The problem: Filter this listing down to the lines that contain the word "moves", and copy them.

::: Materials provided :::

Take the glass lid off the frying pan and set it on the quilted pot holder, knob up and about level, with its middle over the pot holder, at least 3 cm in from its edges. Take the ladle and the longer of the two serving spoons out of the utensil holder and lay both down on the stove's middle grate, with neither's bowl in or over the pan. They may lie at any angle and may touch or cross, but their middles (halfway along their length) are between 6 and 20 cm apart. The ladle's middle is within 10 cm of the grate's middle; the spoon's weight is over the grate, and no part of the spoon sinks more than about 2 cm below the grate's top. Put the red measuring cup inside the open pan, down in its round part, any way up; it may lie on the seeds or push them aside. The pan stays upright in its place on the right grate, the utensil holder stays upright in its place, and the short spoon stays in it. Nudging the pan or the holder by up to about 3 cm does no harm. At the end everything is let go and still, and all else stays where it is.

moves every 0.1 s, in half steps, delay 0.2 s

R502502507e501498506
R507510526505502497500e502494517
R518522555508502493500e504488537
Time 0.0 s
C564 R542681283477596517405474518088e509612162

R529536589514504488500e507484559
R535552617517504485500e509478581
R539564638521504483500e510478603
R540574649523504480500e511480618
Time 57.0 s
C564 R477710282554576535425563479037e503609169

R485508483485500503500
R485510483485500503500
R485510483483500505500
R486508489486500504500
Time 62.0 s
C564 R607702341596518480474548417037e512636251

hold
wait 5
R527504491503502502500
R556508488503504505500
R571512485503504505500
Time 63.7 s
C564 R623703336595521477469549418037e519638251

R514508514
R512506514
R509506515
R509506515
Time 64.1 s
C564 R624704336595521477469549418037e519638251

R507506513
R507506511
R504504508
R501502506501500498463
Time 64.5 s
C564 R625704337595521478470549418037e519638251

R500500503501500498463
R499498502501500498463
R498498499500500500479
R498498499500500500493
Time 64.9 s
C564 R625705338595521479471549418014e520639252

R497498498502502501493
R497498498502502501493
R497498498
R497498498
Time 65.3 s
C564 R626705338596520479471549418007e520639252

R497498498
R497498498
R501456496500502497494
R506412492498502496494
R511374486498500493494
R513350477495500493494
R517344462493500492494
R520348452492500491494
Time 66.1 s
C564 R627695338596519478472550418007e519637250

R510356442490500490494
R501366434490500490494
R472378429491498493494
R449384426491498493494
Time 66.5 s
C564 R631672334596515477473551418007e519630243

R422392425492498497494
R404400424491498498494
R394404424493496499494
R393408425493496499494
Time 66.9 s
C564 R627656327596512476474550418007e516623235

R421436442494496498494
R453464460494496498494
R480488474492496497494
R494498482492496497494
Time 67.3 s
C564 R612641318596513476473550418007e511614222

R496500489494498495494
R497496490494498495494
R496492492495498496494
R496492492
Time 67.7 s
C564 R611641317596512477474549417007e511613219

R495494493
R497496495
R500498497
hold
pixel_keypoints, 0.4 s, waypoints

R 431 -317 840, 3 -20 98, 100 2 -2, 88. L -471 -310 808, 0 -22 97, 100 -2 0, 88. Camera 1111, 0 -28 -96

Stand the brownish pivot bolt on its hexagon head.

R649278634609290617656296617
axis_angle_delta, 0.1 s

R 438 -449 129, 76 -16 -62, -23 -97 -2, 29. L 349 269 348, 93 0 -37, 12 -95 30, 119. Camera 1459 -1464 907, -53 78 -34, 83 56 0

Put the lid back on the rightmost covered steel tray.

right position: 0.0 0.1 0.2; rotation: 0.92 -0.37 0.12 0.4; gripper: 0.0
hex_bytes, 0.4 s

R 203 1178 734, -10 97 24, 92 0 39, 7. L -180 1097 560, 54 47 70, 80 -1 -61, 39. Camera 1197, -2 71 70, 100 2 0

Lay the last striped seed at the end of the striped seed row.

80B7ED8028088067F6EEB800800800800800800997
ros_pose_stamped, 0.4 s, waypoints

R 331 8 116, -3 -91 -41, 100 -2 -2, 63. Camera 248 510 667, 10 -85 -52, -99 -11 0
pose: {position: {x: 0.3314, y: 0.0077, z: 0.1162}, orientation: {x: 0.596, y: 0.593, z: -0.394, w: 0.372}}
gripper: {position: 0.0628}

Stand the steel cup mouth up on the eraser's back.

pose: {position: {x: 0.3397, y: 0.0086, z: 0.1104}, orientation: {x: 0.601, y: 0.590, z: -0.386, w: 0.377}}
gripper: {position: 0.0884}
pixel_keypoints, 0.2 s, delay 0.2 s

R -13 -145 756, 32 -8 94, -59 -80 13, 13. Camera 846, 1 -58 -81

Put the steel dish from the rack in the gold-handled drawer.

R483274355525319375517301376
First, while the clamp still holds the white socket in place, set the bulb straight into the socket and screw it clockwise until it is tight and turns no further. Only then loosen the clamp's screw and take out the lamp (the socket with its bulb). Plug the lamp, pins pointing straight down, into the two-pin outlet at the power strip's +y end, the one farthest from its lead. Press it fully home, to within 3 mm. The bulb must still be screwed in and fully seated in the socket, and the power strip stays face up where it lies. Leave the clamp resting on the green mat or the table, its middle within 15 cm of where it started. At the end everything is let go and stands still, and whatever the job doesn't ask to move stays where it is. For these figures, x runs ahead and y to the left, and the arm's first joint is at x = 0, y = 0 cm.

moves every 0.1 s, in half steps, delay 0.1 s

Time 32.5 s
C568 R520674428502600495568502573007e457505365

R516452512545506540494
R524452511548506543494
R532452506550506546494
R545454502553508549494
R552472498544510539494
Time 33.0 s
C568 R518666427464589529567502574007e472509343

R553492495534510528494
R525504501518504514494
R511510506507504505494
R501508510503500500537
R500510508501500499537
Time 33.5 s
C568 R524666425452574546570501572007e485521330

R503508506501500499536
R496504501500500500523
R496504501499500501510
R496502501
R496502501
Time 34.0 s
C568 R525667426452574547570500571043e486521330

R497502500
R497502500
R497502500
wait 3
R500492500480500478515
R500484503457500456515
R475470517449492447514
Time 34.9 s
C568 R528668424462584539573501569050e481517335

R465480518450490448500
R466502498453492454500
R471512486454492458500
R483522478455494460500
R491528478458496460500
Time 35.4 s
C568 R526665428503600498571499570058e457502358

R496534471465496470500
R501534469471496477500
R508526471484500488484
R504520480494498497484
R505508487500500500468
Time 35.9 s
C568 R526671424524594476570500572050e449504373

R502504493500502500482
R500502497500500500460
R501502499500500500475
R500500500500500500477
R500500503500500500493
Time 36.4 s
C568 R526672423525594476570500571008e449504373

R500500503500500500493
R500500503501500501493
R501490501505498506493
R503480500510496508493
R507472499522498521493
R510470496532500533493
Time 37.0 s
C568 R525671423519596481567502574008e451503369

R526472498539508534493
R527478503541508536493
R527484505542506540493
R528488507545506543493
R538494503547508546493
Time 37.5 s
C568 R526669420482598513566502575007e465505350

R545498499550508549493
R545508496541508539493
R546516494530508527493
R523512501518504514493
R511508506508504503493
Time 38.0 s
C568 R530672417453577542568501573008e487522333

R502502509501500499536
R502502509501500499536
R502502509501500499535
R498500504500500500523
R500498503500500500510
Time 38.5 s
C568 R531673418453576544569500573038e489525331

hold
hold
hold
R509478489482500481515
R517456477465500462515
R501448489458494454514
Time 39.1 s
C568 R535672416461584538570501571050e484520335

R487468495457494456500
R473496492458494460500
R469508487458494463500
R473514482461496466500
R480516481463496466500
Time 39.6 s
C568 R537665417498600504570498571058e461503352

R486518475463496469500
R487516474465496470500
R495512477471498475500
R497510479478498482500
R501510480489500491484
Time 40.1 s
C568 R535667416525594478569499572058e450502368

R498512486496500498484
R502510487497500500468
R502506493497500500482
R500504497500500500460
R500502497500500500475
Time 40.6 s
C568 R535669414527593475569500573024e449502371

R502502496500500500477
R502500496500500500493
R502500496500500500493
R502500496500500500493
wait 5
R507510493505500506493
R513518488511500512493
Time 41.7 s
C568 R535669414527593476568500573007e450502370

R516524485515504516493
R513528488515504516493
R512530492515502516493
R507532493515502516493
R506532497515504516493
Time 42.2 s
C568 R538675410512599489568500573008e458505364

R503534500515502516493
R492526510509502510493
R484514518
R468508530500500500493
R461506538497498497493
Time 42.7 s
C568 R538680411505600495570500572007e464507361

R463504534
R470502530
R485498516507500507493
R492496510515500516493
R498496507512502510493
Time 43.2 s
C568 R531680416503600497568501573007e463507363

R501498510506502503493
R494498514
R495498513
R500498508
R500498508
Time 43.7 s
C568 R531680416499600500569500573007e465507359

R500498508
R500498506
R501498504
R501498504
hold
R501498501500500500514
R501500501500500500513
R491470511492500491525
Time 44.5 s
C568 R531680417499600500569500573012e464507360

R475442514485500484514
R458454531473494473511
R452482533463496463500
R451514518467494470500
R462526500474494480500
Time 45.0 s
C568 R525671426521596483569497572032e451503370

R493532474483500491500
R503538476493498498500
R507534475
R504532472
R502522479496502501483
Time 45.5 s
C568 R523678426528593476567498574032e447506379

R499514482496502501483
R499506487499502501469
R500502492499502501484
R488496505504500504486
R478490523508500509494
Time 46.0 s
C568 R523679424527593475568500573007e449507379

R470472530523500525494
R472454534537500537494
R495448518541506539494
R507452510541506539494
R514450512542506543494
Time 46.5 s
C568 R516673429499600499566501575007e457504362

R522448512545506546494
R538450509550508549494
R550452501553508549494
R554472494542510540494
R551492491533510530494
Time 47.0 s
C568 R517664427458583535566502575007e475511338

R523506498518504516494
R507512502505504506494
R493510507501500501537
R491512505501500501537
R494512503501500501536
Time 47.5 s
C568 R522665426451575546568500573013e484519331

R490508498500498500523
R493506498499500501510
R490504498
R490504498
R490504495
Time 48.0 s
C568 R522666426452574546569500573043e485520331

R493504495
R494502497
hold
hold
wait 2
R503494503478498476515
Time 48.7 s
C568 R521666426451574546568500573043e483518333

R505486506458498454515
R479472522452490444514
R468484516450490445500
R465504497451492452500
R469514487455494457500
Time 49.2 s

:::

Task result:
moves every 0.1 s, in half steps, delay 0.2 s
moves every 0.1 s, in half steps, delay 0.1 s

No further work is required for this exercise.